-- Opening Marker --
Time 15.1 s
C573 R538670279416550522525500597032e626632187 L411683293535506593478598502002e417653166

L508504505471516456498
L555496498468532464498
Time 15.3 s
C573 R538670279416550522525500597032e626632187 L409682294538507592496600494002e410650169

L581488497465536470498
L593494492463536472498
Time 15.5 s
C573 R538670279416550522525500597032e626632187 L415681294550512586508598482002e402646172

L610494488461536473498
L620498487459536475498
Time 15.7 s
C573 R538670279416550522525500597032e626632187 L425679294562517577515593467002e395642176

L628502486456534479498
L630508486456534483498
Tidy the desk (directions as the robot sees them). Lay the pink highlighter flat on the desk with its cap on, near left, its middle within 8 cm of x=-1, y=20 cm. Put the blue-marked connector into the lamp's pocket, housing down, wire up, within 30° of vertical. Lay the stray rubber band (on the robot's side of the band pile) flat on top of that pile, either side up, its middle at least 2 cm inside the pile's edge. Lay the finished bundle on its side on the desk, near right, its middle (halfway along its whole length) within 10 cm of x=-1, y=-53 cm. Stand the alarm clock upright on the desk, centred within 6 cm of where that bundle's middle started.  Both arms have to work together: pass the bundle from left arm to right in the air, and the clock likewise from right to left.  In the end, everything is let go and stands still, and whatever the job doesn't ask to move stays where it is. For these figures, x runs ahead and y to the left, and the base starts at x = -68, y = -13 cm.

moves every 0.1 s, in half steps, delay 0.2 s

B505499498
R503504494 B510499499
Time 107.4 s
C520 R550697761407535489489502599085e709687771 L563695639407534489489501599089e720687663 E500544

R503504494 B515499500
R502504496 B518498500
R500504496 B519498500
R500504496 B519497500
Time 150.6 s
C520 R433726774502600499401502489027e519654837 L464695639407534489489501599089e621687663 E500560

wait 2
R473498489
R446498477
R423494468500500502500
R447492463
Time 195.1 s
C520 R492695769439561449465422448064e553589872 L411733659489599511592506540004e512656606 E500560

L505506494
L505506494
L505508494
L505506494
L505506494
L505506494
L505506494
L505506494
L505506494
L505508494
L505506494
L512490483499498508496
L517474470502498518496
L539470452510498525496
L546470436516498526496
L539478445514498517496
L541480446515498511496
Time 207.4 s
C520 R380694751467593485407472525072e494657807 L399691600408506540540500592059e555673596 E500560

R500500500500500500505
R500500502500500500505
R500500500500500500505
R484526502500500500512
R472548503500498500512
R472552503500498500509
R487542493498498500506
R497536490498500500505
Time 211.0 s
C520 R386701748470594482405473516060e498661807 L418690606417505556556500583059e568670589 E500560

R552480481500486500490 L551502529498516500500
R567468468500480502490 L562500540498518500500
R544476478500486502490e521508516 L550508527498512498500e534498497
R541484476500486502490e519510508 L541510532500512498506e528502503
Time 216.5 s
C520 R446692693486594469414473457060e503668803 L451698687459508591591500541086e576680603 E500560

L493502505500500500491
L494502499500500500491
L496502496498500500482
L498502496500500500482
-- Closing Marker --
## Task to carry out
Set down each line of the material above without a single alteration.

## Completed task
Time 15.1 s
C573 R538670279416550522525500597032e626632187 L411683293535506593478598502002e417653166

L508504505471516456498
L555496498468532464498
Time 15.3 s
C573 R538670279416550522525500597032e626632187 L409682294538507592496600494002e410650169

L581488497465536470498
L593494492463536472498
Time 15.5 s
C573 R538670279416550522525500597032e626632187 L415681294550512586508598482002e402646172

L610494488461536473498
L620498487459536475498
Time 15.7 s
C573 R538670279416550522525500597032e626632187 L425679294562517577515593467002e395642176

L628502486456534479498
L630508486456534483498
Tidy the desk (directions as the robot sees them). Lay the pink highlighter flat on the desk with its cap on, near left, its middle within 8 cm of x=-1, y=20 cm. Put the blue-marked connector into the lamp's pocket, housing down, wire up, within 30° of vertical. Lay the stray rubber band (on the robot's side of the band pile) flat on top of that pile, either side up, its middle at least 2 cm inside the pile's edge. Lay the finished bundle on its side on the desk, near right, its middle (halfway along its whole length) within 10 cm of x=-1, y=-53 cm. Stand the alarm clock upright on the desk, centred within 6 cm of where that bundle's middle started.  Both arms have to work together: pass the bundle from left arm to right in the air, and the clock likewise from right to left.  In the end, everything is let go and stands still, and whatever the job doesn't ask to move stays where it is. For these figures, x runs ahead and y to the left, and the base starts at x = -68, y = -13 cm.

moves every 0.1 s, in half steps, delay 0.2 s

B505499498
R503504494 B510499499
Time 107.4 s
C520 R550697761407535489489502599085e709687771 L563695639407534489489501599089e720687663 E500544

R503504494 B515499500
R502504496 B518498500
R500504496 B519498500
R500504496 B519497500
Time 150.6 s
C520 R433726774502600499401502489027e519654837 L464695639407534489489501599089e621687663 E500560

wait 2
R473498489
R446498477
R423494468500500502500
R447492463
Time 195.1 s
C520 R492695769439561449465422448064e553589872 L411733659489599511592506540004e512656606 E500560

L505506494
L505506494
L505508494
L505506494
L505506494
L505506494
L505506494
L505506494
L505506494
L505508494
L505506494
L512490483499498508496
L517474470502498518496
L539470452510498525496
L546470436516498526496
L539478445514498517496
L541480446515498511496
Time 207.4 s
C520 R380694751467593485407472525072e494657807 L399691600408506540540500592059e555673596 E500560

R500500500500500500505
R500500502500500500505
R500500500500500500505
R484526502500500500512
R472548503500498500512
R472552503500498500509
R487542493498498500506
R497536490498500500505
Time 211.0 s
C520 R386701748470594482405473516060e498661807 L418690606417505556556500583059e568670589 E500560

R552480481500486500490 L551502529498516500500
R567468468500480502490 L562500540498518500500
R544476478500486502490e521508516 L550508527498512498500e534498497
R541484476500486502490e519510508 L541510532500512498506e528502503
Time 216.5 s
C520 R446692693486594469414473457060e503668803 L451698687459508591591500541086e576680603 E500560

L493502505500500500491
L494502499500500500491
L496502496498500500482
L498502496500500500482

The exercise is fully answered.